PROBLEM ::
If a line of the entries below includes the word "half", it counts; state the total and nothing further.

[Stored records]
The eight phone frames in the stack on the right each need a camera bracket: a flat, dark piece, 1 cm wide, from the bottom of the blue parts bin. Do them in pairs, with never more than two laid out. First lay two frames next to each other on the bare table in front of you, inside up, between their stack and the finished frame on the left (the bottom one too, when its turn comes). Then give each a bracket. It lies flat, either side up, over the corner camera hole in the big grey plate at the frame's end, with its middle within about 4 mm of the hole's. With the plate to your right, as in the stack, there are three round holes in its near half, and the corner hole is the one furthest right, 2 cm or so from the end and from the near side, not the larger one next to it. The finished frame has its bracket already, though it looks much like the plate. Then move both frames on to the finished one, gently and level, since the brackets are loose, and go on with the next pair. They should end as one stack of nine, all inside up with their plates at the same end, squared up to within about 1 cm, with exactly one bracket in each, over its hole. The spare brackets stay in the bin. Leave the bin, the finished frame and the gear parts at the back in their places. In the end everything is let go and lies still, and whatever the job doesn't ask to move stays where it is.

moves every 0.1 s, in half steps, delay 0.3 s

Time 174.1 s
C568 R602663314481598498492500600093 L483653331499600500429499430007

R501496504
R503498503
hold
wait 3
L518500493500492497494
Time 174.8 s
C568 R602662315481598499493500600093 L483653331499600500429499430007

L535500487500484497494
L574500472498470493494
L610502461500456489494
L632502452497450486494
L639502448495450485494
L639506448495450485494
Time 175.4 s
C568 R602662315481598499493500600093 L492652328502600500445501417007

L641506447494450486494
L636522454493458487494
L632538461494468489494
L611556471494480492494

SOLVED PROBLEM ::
2